(Republished from The Fifth Chapter Blog, original date 10/29/11)
I have finished my Saturday chores. A practice that still evokes my mother busily catching up on cleaning after a week of full time work, and prodding me to do the same. She always told me her mother said, “Do your duties before you play” so I could not go out and play until we were finished! So, I learned to get the chores out of the way.
I can’t say it is a pleasant Saturday memory, but I passed it on to my children as well. Of course I tried to make it more fun. We had a “chore” box. Whoever got started first could choose their job. Also, the chores helped them fill up a bead jar to earn beads for movies. They learned how to get through the fewest chores for the most movie time. For a while, I wasn’t sure they had learned to clean up after themselves, much less clean a house. Then came college and roommates and “Oh, wow, I can’t believe how sloppy other people live.” Voila, they now have cleaning days, or so I hear.
If I were to think about the legacy my mother will leave, the Saturday cleaning day will be an aspect of her legacy. If she had been thinking about legacy planning, I wonder if that would have made her list. I know it would not make mine; but it has already been passed on. And, really what’s not to like about a clean house once in a while?
With the passing of Steve Jobs and Al Davis recently, the type of legacy a person leaves behind rolls around in my mind. I look at the stuff I clean and organize and try to use or give away. None of it says “legacy” to me. Still, I am convinced that even people who are not famous or wealthy can leave a legacy. I know my grandmother did.
Some, like Bernie Madoff will leave a bitter legacy behind. Others, like Steve Jobs, leave a bright and shining world of promise in their legacy. I heard that Steve Jobs chose to fight his pancreatic cancer with holistic method rather than traditional cancer treatment. While he might have regretted that decision, given the odds of surviving this type of cancer, maybe he chose the option to give him the fewest sick days so he could influence the legacy he would leave behind.

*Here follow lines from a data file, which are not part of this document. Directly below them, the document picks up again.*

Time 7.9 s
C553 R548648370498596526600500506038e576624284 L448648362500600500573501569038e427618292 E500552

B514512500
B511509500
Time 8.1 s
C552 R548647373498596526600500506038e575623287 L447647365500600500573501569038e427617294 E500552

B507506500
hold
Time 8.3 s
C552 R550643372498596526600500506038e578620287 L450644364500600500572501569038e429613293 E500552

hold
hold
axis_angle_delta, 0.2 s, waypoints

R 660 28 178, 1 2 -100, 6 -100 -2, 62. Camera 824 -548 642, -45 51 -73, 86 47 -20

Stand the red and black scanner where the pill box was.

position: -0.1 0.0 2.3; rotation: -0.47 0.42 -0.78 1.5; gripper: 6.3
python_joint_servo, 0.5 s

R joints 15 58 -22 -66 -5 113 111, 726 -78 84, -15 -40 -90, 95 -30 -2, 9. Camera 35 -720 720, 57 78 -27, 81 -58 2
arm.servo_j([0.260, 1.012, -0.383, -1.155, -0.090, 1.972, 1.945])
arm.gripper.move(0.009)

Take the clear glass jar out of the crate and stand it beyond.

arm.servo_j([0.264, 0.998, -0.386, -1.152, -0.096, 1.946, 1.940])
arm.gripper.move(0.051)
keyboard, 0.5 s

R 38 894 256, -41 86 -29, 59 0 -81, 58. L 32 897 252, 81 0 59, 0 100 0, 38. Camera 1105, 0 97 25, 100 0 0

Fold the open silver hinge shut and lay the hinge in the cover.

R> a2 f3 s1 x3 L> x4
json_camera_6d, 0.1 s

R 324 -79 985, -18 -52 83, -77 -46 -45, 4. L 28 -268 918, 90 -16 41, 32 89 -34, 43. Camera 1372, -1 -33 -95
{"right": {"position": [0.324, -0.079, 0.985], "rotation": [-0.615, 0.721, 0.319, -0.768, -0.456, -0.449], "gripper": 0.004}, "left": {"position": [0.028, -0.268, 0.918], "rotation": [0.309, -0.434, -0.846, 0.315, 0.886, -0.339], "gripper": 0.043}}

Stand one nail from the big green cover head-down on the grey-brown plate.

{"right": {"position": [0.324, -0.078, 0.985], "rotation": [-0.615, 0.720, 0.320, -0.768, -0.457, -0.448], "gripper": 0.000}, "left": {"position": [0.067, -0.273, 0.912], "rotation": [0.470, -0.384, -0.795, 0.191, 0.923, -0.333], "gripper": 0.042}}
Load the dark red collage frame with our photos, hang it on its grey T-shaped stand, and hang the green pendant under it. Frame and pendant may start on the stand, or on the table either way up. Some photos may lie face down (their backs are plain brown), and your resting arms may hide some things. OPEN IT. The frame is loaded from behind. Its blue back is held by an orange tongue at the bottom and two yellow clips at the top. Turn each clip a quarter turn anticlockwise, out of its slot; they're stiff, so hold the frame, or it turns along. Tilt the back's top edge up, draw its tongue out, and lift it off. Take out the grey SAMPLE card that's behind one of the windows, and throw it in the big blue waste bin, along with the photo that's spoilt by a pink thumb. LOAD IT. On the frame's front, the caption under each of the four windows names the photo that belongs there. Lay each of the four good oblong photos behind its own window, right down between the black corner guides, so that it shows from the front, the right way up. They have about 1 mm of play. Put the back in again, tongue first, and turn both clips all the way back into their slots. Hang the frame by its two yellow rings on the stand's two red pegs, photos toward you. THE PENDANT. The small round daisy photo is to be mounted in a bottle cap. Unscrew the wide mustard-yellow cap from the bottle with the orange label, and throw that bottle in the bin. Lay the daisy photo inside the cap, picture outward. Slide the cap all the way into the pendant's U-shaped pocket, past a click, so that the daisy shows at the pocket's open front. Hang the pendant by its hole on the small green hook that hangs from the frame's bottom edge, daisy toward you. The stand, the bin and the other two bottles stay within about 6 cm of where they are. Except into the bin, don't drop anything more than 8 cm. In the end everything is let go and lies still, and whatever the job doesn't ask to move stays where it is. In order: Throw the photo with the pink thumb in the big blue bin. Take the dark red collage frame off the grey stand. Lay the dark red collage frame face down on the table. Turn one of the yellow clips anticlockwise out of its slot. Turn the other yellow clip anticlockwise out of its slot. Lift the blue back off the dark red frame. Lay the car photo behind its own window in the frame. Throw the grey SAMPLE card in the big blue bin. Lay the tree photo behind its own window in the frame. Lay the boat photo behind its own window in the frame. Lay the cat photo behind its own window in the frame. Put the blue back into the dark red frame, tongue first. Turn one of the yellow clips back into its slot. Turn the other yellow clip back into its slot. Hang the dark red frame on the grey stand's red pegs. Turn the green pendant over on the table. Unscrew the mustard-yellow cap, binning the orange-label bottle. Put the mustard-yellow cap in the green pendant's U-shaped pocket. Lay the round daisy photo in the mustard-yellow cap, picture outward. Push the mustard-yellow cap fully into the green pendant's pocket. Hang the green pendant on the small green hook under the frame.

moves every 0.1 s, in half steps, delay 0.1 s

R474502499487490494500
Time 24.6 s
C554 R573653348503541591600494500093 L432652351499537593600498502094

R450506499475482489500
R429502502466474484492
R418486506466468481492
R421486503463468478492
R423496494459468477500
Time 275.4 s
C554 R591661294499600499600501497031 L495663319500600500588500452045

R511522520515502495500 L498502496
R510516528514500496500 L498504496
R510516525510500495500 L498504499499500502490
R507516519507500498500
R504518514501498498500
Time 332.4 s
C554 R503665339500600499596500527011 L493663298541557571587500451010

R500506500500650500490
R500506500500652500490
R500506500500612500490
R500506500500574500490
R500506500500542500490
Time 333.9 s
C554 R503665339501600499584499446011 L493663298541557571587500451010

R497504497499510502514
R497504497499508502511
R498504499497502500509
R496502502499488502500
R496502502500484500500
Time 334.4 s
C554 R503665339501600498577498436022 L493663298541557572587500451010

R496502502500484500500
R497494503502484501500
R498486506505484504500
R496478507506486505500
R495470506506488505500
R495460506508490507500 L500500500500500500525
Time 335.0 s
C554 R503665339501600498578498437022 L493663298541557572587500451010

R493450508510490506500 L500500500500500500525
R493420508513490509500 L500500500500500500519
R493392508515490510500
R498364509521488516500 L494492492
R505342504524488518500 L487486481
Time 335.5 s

Without the pressure of an illness, it is difficult to see how our daily choices really affect what legacy we will leave. But a legacy is built over time; one choice at a time. If I imagine what kind of world I would like to see in the next 50 years, I begin to touch the heart of legacy planning. These are where our hopes and dreams take on a life and become something new in the next generation. We choose our own legacy by living an intentional life; doing what we value; following through on our commitments; and, offering something from our “well of riches” to help others. What we do in the next 5 minutes can change the world. Now, where did I put those reusable grocery bags?
What do you imagine for 50 years in the future? What will you do to influence this vision?